Софика нехотя поднимается на кровати. Настроение у неё не самое хорошее. Она бросает на Руфину тяжёлый взгляд и откидывает с себя одеяло.

Руфина уже одета в домашнее платье — другое, не то, что было вчера. У этого платья подшит подол, а в груди оно великовато для Руфины. Оно совершенно немодного покроя — об этом иногда с презрением отзывается Амалья. На рукавах и поясе платья вышиты бисером яркие разноцветные птички, а ворот у него кружевной. Платье, кажется, из тех, что достались Руфине от покойной матери. Руфина категорически отказывается, когда отец или мать просят её одолжить Софике или даже Амалье это платье хотя бы на один приём, и бережёт его пуще всего на свете.

Искать одежду не приходится — чистое домашнее платье Софики, нижняя юбка, нижняя рубашка и передник лежат аккуратно сложенными на кровати Амальи, а домашние туфли стоят рядом с ней. Бриджи и оба вчерашних платья отложены в сторону — к вещам, которые стоит отдать в стирку. И Софика поспешно скидывает с себя всю одежду — и немного хмурится от холода — и так же поспешно одевается, не слишком заботясь о том, чтобы всё было аккуратно.

Забота Руфины кажется немного приятной, и порядком смягчает недовольство Софики, пусть и не поднимает ей настроение в полной мере. Поиск вещей сейчас порядком разозлил бы её — тем более, что едва ли есть какой-то смысл одеваться, если после завтрака их всё равно переоденут для пикника, — и предусмотрительность Руфины оказалась вполне кстати.

— Если бы ты вчера лучше поужинала, то завтрак не был бы сейчас тебе столь необходим! — ворчит Софика себе под нос недовольно, когда наклоняется затем, чтобы обуться.

Эти домашние туфли ей определённо становятся малы, и это весьма некстати — мачехина кузина лишь недовольно нахмурилась, узнав размер ноги Софики, и едва ли обрадуется необходимости покупать той туфли на размер больше, а у Руфины и Амальи нога гораздо меньше, так что, не удастся позаимствовать туфли у них, как можно было бы сделать с одеждой.

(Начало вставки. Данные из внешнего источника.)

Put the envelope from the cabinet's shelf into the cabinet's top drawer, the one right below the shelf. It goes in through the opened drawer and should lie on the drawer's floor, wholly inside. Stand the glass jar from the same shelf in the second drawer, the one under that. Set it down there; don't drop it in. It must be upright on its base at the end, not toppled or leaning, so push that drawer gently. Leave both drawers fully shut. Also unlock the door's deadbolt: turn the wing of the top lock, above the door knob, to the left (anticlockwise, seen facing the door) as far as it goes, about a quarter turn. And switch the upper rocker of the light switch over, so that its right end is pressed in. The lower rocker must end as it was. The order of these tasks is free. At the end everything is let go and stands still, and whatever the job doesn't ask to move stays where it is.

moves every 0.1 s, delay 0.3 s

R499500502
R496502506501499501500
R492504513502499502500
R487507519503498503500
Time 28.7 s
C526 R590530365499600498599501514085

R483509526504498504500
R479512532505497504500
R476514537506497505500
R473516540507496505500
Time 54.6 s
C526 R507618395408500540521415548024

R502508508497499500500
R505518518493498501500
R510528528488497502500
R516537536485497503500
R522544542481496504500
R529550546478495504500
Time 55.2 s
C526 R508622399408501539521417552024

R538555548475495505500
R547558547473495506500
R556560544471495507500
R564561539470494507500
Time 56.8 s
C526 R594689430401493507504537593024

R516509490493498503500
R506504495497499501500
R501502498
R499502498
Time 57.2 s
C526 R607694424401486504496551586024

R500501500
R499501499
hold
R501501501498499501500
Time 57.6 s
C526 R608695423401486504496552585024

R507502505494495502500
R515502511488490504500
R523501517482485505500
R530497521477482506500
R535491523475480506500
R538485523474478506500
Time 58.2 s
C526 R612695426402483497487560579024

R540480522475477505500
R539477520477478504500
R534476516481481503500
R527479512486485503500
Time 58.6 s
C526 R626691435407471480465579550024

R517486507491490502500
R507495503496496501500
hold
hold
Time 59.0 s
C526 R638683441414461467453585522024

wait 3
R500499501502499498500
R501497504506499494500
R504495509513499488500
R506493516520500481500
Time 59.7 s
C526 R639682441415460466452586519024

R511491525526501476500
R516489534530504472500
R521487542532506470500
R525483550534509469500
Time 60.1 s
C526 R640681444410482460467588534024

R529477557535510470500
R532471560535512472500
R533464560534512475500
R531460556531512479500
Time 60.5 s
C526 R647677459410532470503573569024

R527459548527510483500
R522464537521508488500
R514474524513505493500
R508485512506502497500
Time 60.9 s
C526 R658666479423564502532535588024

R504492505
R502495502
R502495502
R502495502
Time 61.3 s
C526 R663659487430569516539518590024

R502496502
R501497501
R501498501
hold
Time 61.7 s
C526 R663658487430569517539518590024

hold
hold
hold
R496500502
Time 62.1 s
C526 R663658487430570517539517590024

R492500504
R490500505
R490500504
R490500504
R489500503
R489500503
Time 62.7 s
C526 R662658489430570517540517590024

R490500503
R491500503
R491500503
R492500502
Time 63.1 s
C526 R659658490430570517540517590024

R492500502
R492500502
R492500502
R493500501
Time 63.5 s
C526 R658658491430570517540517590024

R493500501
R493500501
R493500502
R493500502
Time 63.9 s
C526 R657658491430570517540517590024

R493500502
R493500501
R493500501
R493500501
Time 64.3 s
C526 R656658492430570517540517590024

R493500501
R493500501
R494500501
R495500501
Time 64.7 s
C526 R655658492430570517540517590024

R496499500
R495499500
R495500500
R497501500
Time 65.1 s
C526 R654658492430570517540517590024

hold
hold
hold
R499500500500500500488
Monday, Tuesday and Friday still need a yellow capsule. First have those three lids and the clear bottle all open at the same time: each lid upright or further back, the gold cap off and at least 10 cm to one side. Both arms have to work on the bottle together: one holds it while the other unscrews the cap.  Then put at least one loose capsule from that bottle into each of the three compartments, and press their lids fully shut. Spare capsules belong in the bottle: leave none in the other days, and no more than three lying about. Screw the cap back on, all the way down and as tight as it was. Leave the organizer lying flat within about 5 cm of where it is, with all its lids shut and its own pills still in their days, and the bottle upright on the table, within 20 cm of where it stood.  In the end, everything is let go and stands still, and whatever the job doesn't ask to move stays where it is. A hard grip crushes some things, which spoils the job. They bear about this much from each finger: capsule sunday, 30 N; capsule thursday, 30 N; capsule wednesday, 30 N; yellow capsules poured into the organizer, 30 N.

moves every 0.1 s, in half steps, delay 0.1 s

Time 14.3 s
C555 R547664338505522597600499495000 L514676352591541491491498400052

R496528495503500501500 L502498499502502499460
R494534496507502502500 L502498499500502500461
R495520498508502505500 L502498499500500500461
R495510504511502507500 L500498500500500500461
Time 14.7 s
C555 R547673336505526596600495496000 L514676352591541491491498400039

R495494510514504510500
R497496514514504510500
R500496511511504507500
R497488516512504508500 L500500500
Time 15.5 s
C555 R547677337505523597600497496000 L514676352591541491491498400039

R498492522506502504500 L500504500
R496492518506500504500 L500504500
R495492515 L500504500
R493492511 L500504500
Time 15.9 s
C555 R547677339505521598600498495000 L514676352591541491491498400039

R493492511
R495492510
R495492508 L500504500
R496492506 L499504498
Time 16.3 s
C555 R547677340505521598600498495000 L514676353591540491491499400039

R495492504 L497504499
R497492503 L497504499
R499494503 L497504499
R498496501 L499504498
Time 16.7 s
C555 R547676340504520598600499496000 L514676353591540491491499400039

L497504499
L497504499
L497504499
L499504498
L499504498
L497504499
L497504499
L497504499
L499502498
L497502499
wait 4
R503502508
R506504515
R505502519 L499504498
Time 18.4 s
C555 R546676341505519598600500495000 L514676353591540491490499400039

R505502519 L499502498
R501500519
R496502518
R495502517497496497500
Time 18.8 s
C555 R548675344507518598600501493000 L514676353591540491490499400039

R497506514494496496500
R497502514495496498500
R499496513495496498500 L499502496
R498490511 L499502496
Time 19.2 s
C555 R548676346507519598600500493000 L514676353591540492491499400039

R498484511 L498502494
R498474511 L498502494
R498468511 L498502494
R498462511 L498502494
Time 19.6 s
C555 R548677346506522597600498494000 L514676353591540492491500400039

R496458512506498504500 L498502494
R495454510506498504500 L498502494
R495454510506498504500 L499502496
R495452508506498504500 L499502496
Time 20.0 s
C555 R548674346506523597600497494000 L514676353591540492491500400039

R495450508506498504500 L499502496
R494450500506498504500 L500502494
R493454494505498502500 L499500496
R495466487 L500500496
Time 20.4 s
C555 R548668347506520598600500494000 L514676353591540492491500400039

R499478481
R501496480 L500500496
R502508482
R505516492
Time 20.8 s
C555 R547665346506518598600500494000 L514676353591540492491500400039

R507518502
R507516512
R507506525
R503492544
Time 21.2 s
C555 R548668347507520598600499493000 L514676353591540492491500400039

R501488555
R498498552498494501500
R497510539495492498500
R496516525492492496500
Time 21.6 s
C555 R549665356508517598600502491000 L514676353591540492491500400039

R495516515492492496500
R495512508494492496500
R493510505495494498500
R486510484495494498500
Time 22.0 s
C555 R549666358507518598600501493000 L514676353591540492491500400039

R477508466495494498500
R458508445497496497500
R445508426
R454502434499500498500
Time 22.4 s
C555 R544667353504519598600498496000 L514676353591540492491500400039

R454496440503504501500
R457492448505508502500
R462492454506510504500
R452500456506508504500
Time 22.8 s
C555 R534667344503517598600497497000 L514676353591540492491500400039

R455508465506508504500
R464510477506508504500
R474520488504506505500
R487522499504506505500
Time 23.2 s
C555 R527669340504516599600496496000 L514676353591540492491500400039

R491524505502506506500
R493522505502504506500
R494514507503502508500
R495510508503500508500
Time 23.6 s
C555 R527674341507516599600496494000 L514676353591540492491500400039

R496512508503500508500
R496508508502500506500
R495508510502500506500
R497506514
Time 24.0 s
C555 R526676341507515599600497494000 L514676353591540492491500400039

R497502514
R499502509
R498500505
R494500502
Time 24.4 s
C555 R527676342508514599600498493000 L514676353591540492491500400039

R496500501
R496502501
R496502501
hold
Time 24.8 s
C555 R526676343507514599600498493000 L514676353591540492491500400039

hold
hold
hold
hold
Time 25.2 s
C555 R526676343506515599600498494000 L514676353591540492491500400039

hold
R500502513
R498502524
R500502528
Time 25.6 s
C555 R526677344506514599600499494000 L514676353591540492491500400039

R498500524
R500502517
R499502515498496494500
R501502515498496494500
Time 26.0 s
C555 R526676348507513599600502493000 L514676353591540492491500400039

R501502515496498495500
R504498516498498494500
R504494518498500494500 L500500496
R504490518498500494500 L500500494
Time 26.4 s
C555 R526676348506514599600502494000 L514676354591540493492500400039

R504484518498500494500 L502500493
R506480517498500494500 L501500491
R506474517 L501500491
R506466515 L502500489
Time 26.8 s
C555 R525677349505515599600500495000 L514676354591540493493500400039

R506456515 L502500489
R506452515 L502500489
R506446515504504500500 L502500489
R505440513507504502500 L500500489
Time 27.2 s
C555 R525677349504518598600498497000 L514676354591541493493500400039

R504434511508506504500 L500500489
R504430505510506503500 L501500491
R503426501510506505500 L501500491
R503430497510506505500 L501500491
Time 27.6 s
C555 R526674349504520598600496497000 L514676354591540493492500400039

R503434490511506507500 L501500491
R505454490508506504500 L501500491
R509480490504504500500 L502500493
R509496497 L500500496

Когда Софика, теперь уже полностью приготовленная к тому, чтобы спуститься в столовую, выпрямляется, она обращает внимание, что на растерянном лице Руфины вдруг появляется столь нежное, трогательное выражение, что Софика не знает даже, что ей и делать.

— Ты правда заметила, что у меня вчера был плохой аппетит? — спрашивает Руфина, и тёмные глаза её до того светятся благодарностью, что Софике на мгновенье отчего-то становится ужасно стыдно. — Это очень мило с твоей стороны!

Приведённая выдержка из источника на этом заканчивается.